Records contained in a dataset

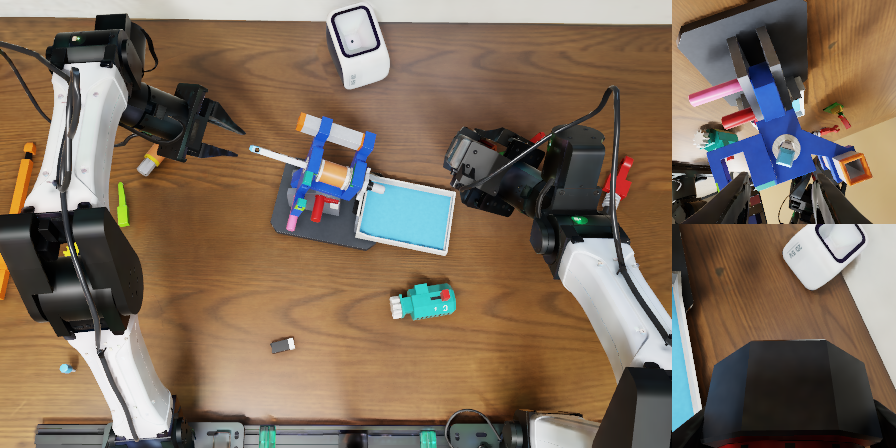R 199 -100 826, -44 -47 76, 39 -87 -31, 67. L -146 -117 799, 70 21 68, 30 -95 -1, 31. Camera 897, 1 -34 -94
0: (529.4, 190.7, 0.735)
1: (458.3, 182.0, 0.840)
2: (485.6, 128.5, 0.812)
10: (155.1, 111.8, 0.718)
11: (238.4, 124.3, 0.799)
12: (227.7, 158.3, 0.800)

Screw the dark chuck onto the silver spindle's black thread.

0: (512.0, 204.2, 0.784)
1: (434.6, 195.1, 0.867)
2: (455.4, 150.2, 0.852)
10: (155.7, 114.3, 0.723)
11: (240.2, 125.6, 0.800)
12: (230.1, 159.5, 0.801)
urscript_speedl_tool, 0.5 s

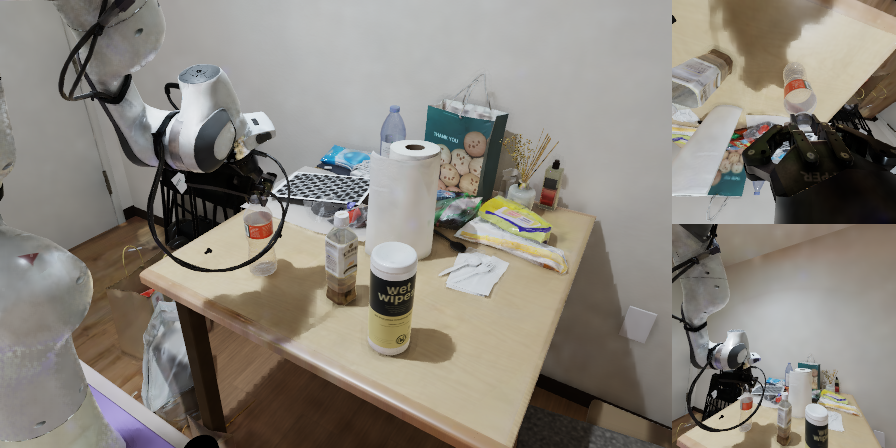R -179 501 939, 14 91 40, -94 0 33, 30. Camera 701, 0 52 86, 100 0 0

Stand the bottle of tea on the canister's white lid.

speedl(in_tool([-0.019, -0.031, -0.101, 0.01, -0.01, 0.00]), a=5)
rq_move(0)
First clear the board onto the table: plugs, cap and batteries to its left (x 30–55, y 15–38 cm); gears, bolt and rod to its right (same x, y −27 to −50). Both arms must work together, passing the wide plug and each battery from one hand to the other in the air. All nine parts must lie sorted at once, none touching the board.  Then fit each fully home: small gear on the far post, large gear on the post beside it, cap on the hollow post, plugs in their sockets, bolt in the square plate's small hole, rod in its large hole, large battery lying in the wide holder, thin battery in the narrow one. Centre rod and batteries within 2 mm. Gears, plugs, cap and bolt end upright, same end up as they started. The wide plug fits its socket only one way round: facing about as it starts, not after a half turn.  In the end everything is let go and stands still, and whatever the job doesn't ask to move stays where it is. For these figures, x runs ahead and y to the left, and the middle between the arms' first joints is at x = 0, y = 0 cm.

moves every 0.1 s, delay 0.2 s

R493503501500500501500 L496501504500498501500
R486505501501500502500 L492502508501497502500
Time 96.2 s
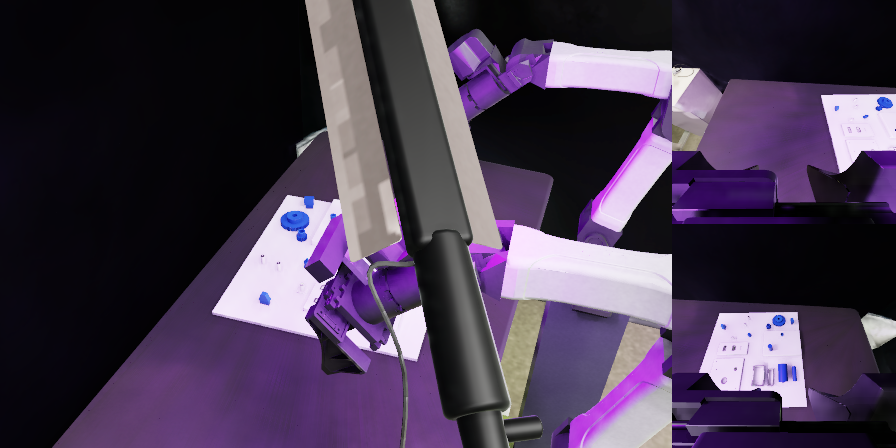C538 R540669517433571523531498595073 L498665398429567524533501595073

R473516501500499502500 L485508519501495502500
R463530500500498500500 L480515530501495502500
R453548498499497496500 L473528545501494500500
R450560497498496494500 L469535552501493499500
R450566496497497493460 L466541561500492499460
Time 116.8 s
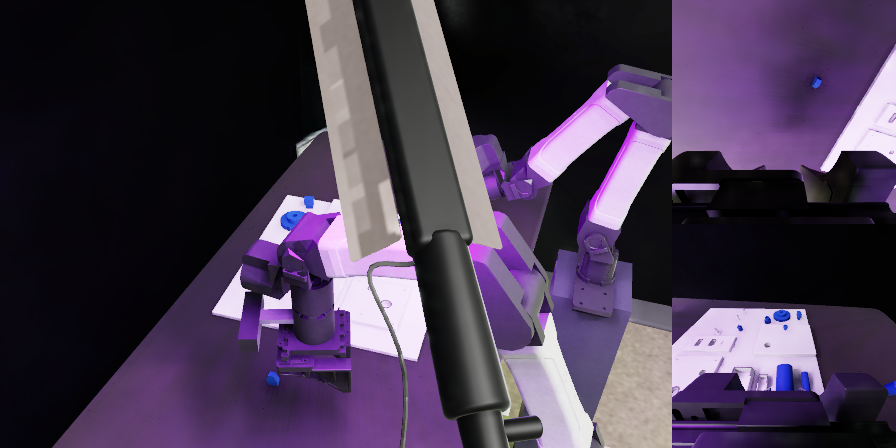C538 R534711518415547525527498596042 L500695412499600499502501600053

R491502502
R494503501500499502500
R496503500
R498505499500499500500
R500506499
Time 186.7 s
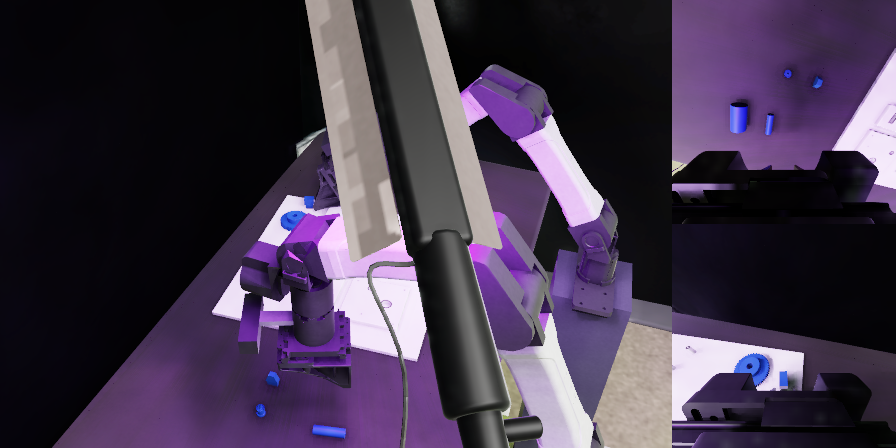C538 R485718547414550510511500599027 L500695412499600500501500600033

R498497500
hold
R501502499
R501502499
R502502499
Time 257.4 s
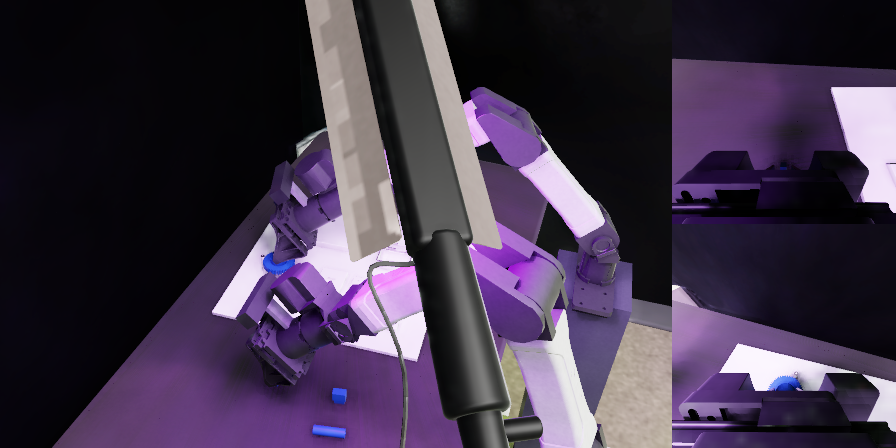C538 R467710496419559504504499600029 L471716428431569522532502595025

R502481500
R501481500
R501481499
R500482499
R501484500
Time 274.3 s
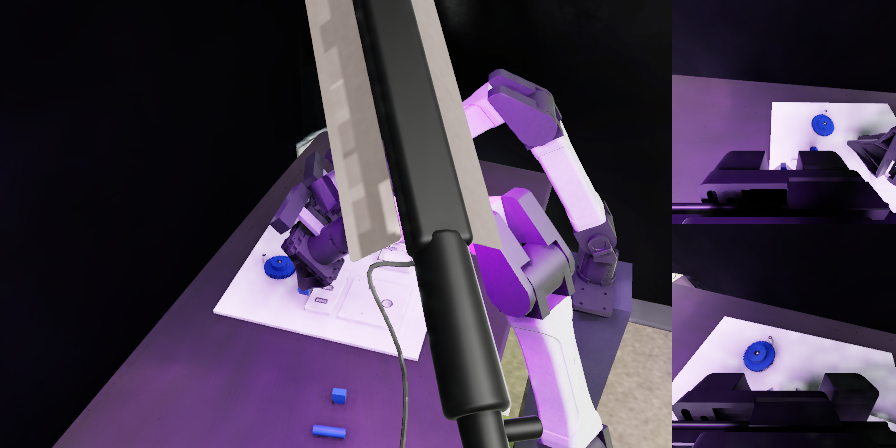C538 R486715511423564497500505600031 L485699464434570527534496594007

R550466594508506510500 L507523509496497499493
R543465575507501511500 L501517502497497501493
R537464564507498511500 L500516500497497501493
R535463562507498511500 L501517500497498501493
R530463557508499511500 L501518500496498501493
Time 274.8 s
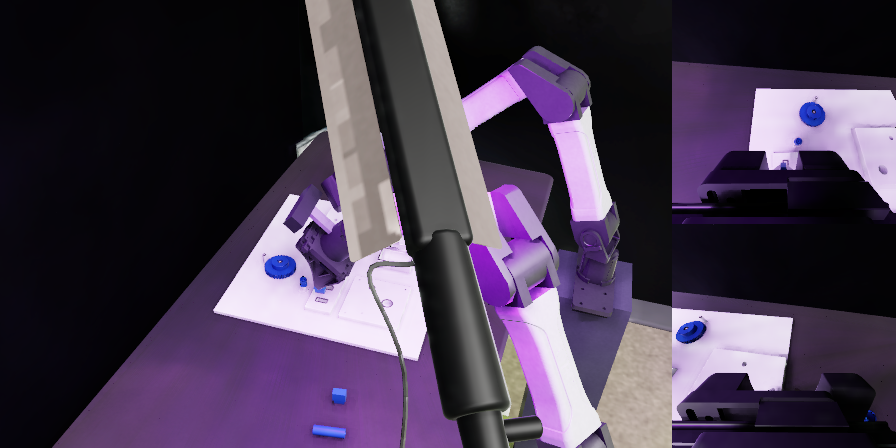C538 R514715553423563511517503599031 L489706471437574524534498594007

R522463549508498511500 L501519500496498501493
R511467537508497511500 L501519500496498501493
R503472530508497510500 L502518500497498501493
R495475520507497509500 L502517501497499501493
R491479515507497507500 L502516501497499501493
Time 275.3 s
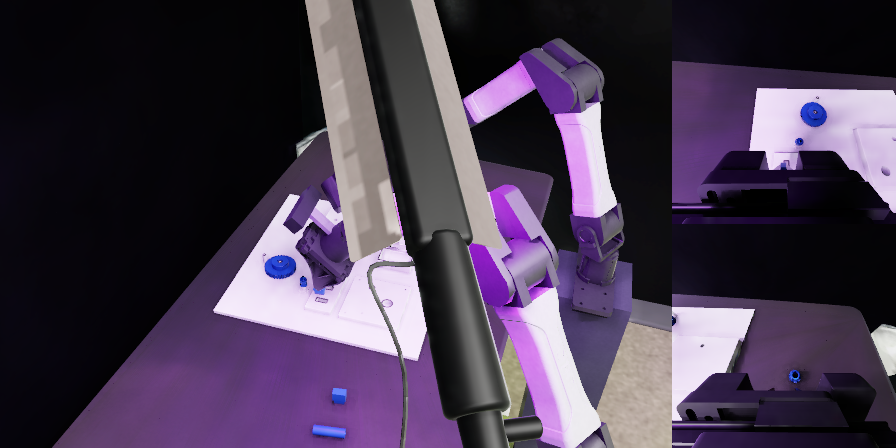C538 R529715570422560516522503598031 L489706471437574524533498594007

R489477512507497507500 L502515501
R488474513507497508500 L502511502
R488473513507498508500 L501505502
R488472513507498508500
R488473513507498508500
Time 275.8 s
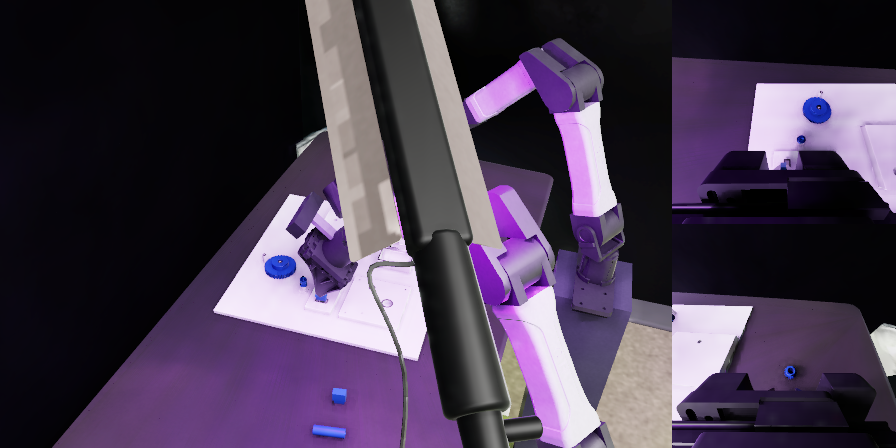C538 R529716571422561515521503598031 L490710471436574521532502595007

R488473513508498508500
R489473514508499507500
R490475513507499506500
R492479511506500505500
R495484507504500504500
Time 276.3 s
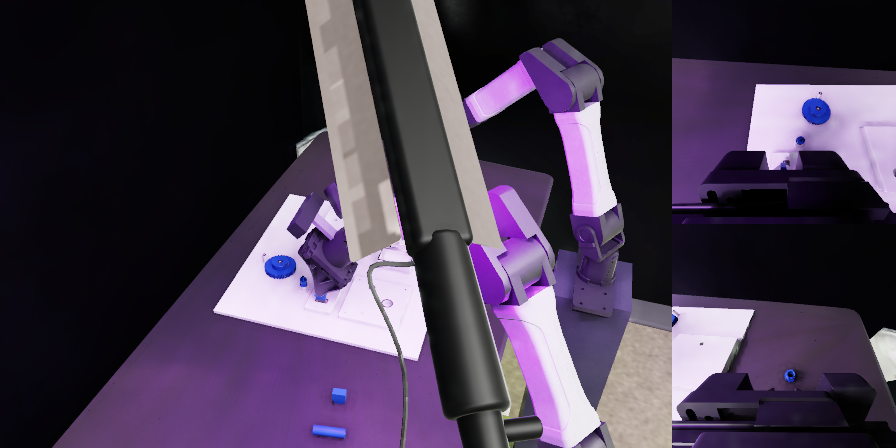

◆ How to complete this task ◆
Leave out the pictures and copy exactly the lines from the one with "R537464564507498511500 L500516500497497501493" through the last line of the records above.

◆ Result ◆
R537464564507498511500 L500516500497497501493
R535463562507498511500 L501517500497498501493
R530463557508499511500 L501518500496498501493
Time 274.8 s
C538 R514715553423563511517503599031 L489706471437574524534498594007

R522463549508498511500 L501519500496498501493
R511467537508497511500 L501519500496498501493
R503472530508497510500 L502518500497498501493
R495475520507497509500 L502517501497499501493
R491479515507497507500 L502516501497499501493
Time 275.3 s
C538 R529715570422560516522503598031 L489706471437574524533498594007

R489477512507497507500 L502515501
R488474513507497508500 L502511502
R488473513507498508500 L501505502
R488472513507498508500
R488473513507498508500
Time 275.8 s
C538 R529716571422561515521503598031 L490710471436574521532502595007

R488473513508498508500
R489473514508499507500
R490475513507499506500
R492479511506500505500
R495484507504500504500
Time 276.3 s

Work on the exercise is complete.